XEGMSR-AM

Villahermosa, Tabasco; Mexico;
- Frequency: 620 kHz
- Branding: 620 AM, La Radio Que Se Ve

Programming
- Format: Talk

Ownership
- Owner: Grupo Multimedios Sin Reservas, S.A. de C.V.

History
- First air date: March 5, 2018
- Call sign meaning: Grupo Multimedios Sin Reservas

Technical information
- Class: B
- Power: 2.5 kW

Links
- Website: sinreservas.mx

= XEGMSR-AM =

Radio station in Villahermosa, Tabasco

XEGMSR-AM is a radio station on 620 AM in Villahermosa, Tabasco, in Mexico. It is owned by Grupo Multimedios Sin Reservas and carries a talk format.

==History==
XEGMSR was awarded in the IFT-4 radio auction of 2017 and came to air on March 5, 2018. The frequency had previously been occupied by XEHGR-AM, which migrated to FM as XHHGR-FM 94.1.

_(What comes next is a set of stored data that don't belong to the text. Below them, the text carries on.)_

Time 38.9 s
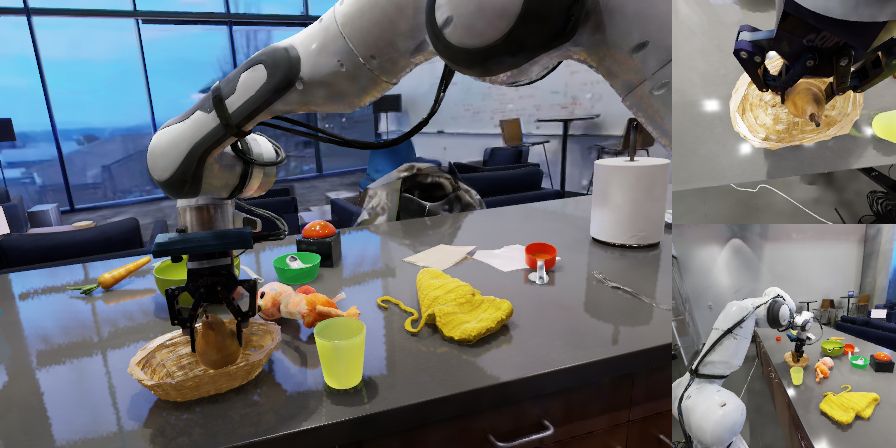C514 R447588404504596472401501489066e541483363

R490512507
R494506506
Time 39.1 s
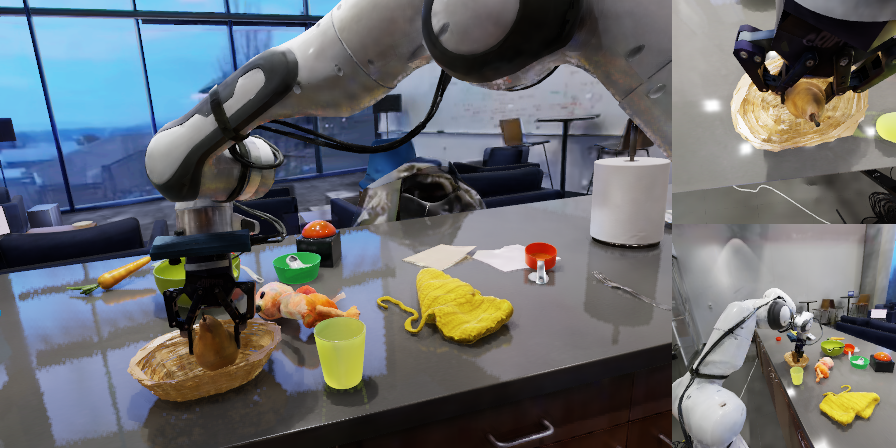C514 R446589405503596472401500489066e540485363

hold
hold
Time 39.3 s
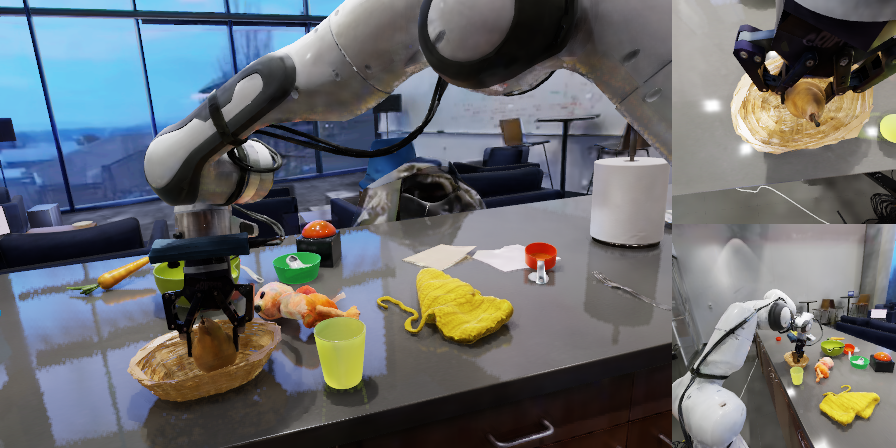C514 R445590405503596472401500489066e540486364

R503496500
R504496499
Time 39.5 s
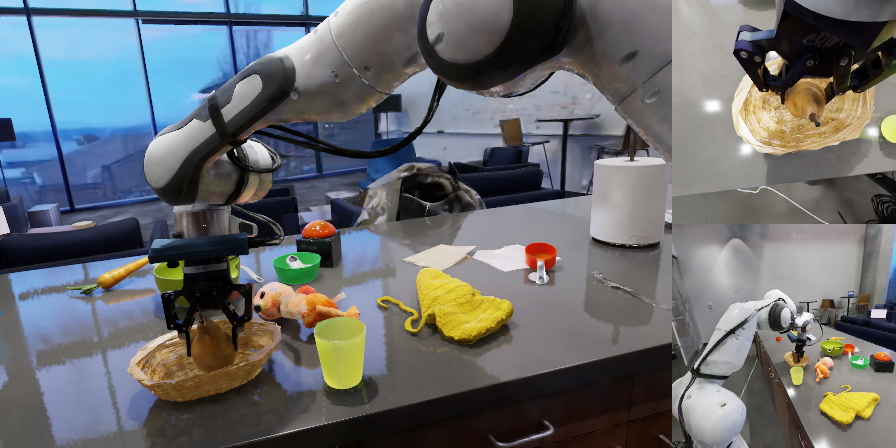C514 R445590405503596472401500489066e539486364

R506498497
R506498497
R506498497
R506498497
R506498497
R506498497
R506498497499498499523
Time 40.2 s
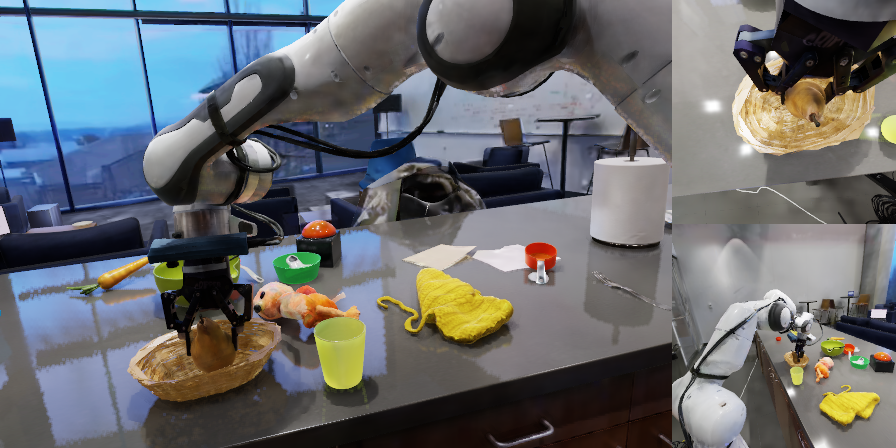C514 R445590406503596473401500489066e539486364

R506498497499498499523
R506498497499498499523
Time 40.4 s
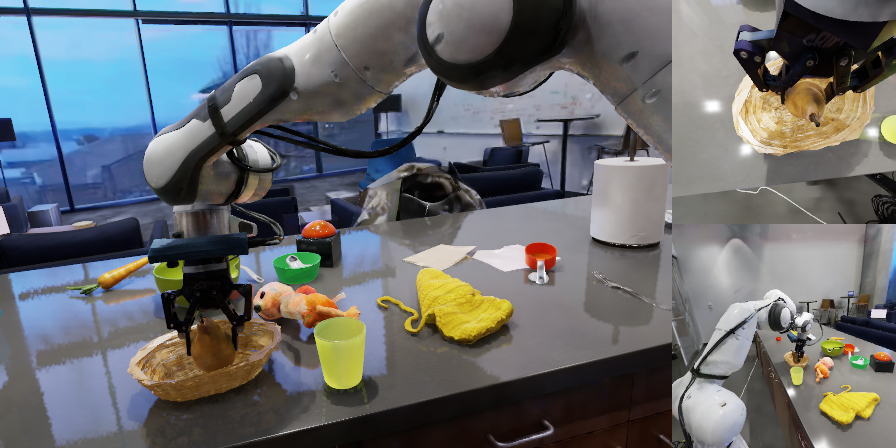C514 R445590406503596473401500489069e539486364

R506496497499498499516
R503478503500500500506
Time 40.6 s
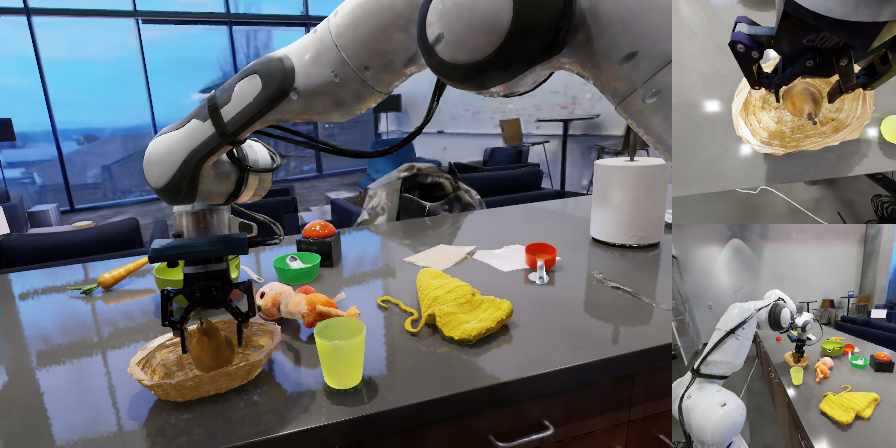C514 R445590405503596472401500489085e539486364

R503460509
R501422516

It was owned by Juan Carlos Huerta Gutiérrez, who had previously spent two decades hosting the local Panorama Informativo newscast on Grupo ACIR stations. However, within three months of signing on XEGMSR, on May 15, 2018, Huerta was killed outside of his home, making him the fourth journalist to die in Mexico in 2018.